Advanced options are described in the Configuration Guide

If the host where you are installing CWL-Airflow is shared with other applications, especially those, using PostgreSQL, you should carefully read Howto and Configuration Guide

After you have deployed CWL-Airflow, test it with the included examples.

You should be aware of some useful commands.

Quick Start Deployment

This quick start is specific to NSAPH project. For testing general platform capabilities please refer to original CWL-Airflow deployment README

Full sequence of commands to copy and paste for a clean VM:

git clone https://github.com/NSAPH-Data-Platform/nsaph-platform-deployment.git
cd nsaph-platform-deployment
git submodule update --init --recursive
export log=build-`date +%Y-%m-%d-%H-%M`.log && date > $log && cat .env >> $log && DOCKER_BUILDKIT=1 BUILDKIT_PROGRESS=plain docker-compose --env-file ./.env  build --no-cache 2>&1 | tee -a $log && date >> $log
mkdir -p ./dags && cp -rf ./project/examples/* ./dags
docker-compose --env-file ./.env up -d

The whole process, when using a stable Internet connection should take from 20 minutes to a few hours depending on your Internet speed.

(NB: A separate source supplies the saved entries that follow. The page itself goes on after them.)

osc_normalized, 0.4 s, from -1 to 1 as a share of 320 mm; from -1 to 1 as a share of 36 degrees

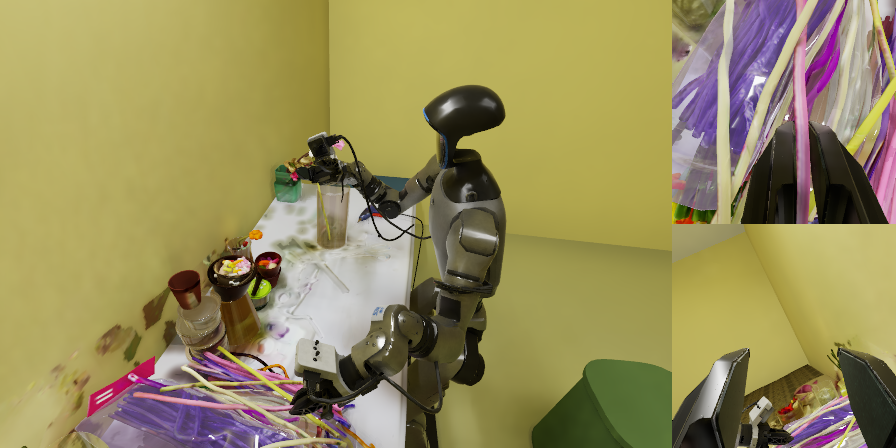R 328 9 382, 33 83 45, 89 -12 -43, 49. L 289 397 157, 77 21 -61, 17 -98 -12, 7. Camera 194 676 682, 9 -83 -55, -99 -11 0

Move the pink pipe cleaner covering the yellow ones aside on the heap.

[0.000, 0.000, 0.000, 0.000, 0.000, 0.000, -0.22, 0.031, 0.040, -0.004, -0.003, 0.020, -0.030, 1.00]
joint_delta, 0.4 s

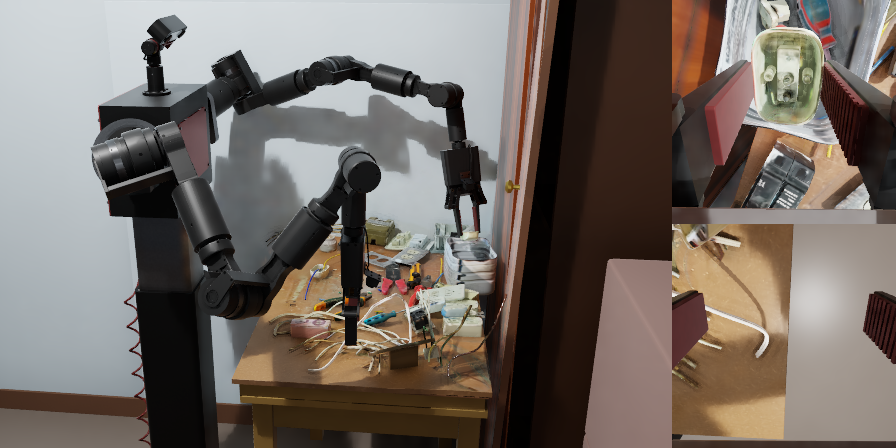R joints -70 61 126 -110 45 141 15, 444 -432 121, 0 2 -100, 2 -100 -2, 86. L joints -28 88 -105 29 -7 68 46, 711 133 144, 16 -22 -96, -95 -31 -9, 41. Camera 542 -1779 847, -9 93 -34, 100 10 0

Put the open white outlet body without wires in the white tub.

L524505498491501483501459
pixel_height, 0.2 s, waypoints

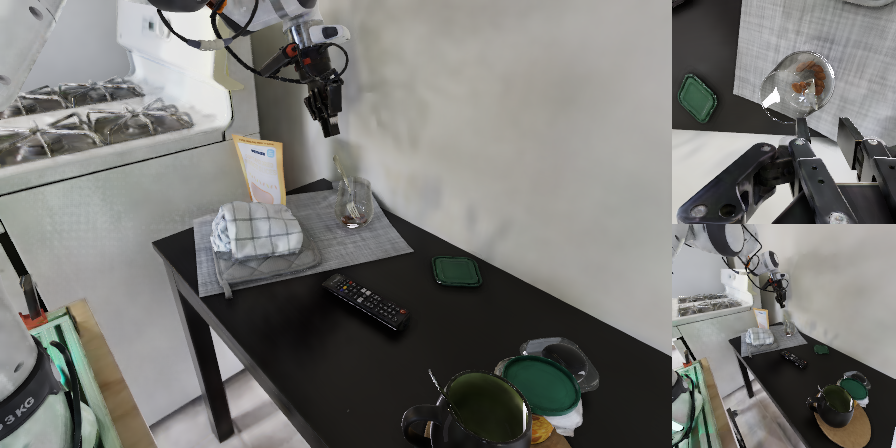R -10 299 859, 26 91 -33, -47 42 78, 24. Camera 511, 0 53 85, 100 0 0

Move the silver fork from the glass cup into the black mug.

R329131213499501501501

You can test the installation as described in Testing the installation section. The first two examples should run in both command-line mode and in Airflow UI. The third example requires Conda.

Testing

Basic testing is described in the Test Guide. The guide describes how to test both command line commands and Airflow UI.

Updating project packages

What are project packages?

The code that performs actual data processing lives in project subdirectory. From there it is installed in all Docker containers that are used by the platform. In this documentation we also refer to it as ‘user code’, meaning that it is not part of infrastructure but code developed by researchers and engineers for their specific projects.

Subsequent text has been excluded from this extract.